Phirestream removes sensitive information from Apache Kafka streams.

Phirestream FAQ

Frequently asked questions about Phirestream. For any questions not answered here please contact us.

What is Phirestream?

Phirestream is an application that filters sensitive information from data prior to that data being published to Apache Kafka. Phirestream works by acting as a type of proxy in front of Apache Kafka. When Phirestream receives data, Phirestream processes the data to redact, remove, or encrypt the types of sensitive information you have defined in Phirestream’s settings. Phirestream then publishes the filtered text to your Apache Kafka brokers.

What types of sensitive information can Phirestream identify?

Phirestream can identify the following types of information:

Philter can currently identify:  Ages, Bitcoin Addresses, Cities, Counties, Credit Cards, Custom Dictionaries, Custom Identifiers (medical record numbers, financial transaction numbers), Dates, Drivers License Numbers, Email Addresses, IBAN Codes, IP Addresses, MAC Addresses, Passport Numbers, Persons' Names, Phone/Fax Numbers, SSNs and TINs, Shipping Tracking Numbers, States, URLs, VINs, Zip Codes

How does Phirestream know what kinds of sensitive information to find?

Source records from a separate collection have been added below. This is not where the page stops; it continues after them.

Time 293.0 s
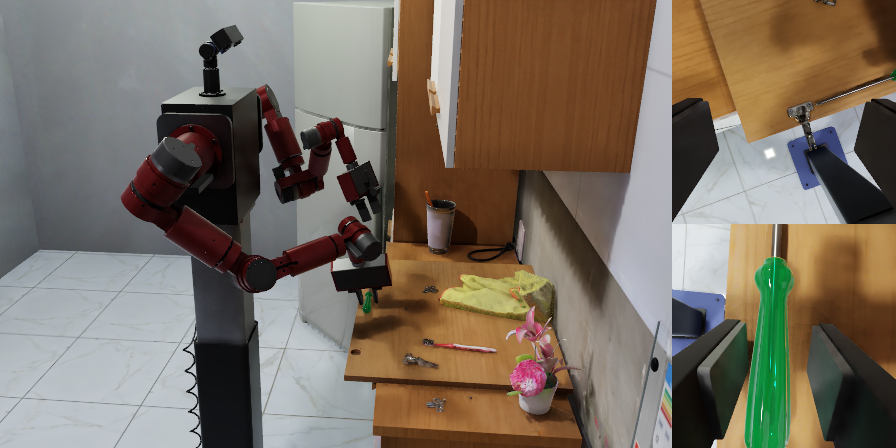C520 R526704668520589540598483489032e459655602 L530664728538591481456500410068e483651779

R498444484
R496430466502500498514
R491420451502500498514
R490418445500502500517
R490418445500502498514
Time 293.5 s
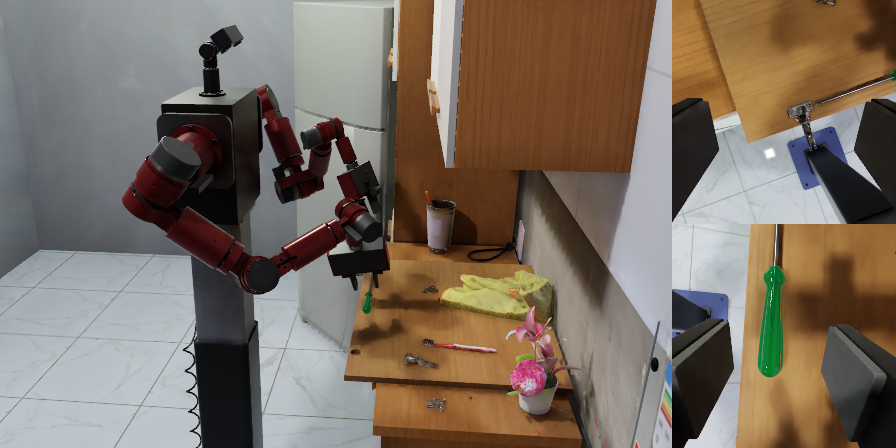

A filter profile is a small file in which you describe the types of sensitive information you want to identify. You can have multiple filter profiles and can select which one to apply each time text is sent to Phirestream.

How do I deploy Phirestream?

Phirestream can be deployed in AWS, Azure, and Google Cloud with just a few clicks. Click here to get started.

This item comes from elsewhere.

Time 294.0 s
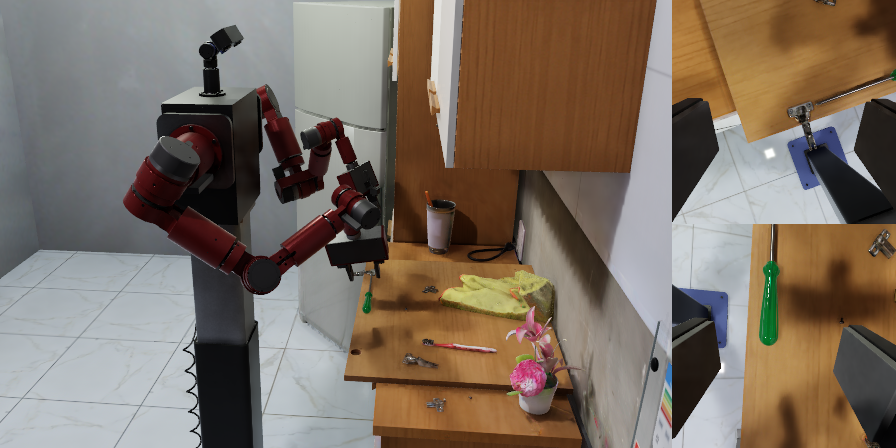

Is Phirestream guaranteed to find 100% of all sensitive information in my text?

Phirestream uses state of the art natural language processing (NLP) technology to identify sensitive information in text. These NLP methods use trained models created from a large corpus of text. The process of applying the model to text is non-deterministic. There are many factors that could affect the identification of sensitive information in your text such as how similar your text is to the corpus that was used to train the model, how the text is formatted, and the length of the text. For these reasons, it is important that you assess Phirestream’s performance prior to utilization in a production system.

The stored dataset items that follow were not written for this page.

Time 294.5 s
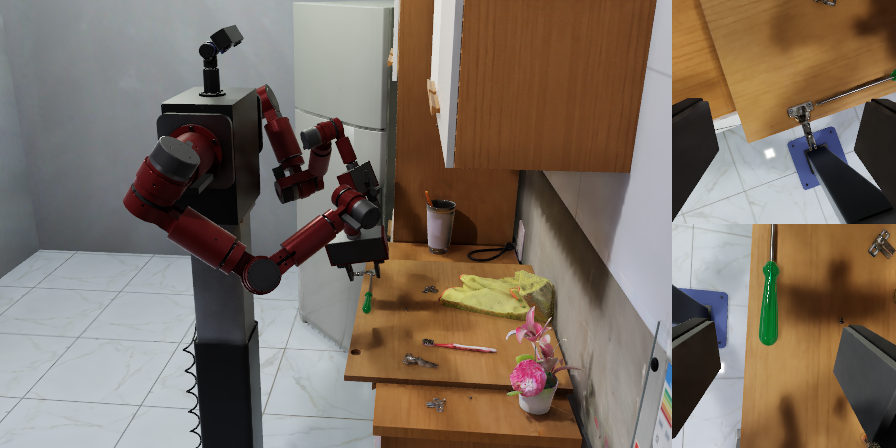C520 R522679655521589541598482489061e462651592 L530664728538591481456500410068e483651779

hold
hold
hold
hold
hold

The confidence value in the filter strategy condition can be used to tune the NLP engine’s detection. Each identified entity has an associated confidence score between 0 and 100 indicating the model’s estimate that the text is actually an entity, with 0 being the lowest confidence and 100 being the highest confidence. The confidence value in the filter strategy allows you to filter out entities based on the confidence. For example, the condition confidence > 75 means that entities having less than a 75 confidence value will be ignored and entities having a confidence value greater than 75 will be filtered from the text.